Global developments will play a key role in New Zealand's economic prospects…

The main forecasts presented in this chapter are heavily influenced by the weak outlook for the global economy over the next few years. The world is currently facing the weakest conditions for economic growth since World War II. Such conditions represent a difficult environment for economies, such as New Zealand's, that need to shift the composition of their growth away from domestic demand towards exports in an effort to unwind imbalances such as a large current account deficit.

…and contribute to further declines in economic growth…

Figure 1.1 - Real GDP
Figure 1.1 - Real GDP.
Sources:  Statistics New Zealand, the Treasury

The New Zealand economy contracted in every quarter during 2008. Drought conditions were particularly intense over the 2007/08 summer and this contributed to low agricultural production over the first half of 2008, with significant declines in the export volumes of important categories such as dairy. Also, domestic demand was easing as the lagged impact of monetary policy took effect after an extended period of growth. The impact of the global slowdown began to play an increasingly significant role over the second half of 2008 and into 2009.

New Zealand is forecast to experience a continued period of weak economic growth over the next couple of years as the economy continues to be affected by low global growth and the need to unwind past imbalances. Real production GDP is estimated to have declined by 0.9% in the year to March 2009, with a further 1.7% decline forecast for the March 2010 year. This is materially lower than both the main and downside outlooks that were presented in the December Forecasts. In addition, the recovery from current weakness in New Zealand and abroad is expected to be relatively drawn-out. Real GDP growth is expected to lift to around 1.8% in 2011 and just below 3% in 2012 before reaching 4% in 2013.

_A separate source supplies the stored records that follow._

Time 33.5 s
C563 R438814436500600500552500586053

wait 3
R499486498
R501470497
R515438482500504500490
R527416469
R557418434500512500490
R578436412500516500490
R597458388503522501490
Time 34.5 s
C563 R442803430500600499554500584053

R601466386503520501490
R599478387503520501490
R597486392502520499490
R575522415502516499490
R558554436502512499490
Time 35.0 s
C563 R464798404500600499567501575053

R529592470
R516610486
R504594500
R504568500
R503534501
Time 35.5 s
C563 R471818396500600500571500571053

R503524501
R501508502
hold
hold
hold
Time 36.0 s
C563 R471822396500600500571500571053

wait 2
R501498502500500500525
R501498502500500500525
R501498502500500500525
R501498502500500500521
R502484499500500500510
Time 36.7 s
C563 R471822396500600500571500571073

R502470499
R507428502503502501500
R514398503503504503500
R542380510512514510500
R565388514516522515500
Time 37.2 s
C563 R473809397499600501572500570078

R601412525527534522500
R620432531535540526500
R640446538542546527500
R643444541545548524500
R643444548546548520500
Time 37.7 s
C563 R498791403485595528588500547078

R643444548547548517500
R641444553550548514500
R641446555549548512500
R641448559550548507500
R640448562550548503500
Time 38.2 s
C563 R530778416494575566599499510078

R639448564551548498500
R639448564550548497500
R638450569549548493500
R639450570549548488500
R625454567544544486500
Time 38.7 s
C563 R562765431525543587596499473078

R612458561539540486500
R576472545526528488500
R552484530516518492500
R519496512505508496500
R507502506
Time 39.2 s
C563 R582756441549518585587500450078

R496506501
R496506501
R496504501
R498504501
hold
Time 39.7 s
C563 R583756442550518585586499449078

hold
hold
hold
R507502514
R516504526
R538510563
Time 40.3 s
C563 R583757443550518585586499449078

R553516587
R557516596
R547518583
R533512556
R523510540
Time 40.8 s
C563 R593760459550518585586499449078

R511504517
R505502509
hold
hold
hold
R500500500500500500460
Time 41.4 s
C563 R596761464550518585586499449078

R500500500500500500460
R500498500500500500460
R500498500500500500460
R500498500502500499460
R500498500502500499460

Quarterly growth is forecast to remain negative through to the September quarter of 2009. The current forecast means that by September 2009 the level of real GDP will be 3.5% below its level at the end of 2007. This is a slightly smaller decline than the recession of the mid-1970s. However, faster population growth relative to that in the mid-1970s means that the decline in GDP per capita is forecast to be larger, with the level of real GDP per capita 5.2% lower in December 2009 compared with two years earlier.

…as the slowdown is felt throughout the economy

The effects of the slowdown have been felt over the first part of 2009 and are likely to intensify as the year progresses. Firms can expect a continuation of weak demand, both domestically and abroad. Their profits are forecast to fall and they are likely to exercise caution when making investment and employment decisions. Households have experienced reduced job security and unemployment is likely to rise further over the next 18 months. Combined with constraints on borrowing, this will place pressure on household spending. Government will be affected through lower tax revenue, increased welfare payments and higher debt-servicing expenses as debt grows and it increasingly needs to borrow to fund its expenditure.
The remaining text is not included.